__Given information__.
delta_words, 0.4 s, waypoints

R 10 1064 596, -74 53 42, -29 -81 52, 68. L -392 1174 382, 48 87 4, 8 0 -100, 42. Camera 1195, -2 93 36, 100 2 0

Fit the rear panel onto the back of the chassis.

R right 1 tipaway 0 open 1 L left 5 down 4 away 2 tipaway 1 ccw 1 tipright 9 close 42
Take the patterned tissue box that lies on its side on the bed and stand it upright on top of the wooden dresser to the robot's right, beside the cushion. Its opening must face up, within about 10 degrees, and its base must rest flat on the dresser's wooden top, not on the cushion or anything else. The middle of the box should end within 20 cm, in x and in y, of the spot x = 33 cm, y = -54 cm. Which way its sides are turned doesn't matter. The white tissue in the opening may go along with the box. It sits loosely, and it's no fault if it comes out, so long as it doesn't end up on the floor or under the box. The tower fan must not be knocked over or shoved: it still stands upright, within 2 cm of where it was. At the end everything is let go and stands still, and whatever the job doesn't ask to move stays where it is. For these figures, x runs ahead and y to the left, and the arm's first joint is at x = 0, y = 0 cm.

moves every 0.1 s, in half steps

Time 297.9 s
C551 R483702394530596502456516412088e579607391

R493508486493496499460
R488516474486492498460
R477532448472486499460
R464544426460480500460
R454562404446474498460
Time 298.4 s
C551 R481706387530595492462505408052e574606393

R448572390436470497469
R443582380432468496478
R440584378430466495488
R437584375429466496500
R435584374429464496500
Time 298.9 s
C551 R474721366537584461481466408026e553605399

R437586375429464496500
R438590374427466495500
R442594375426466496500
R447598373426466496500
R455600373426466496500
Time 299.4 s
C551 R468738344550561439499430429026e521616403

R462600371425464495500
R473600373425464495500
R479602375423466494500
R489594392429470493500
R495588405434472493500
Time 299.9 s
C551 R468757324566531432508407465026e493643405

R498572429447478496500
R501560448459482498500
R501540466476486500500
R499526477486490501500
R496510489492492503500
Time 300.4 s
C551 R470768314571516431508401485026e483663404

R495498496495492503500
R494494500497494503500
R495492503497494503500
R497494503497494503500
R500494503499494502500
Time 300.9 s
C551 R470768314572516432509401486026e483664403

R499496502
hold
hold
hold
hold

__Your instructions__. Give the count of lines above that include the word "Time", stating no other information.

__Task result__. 7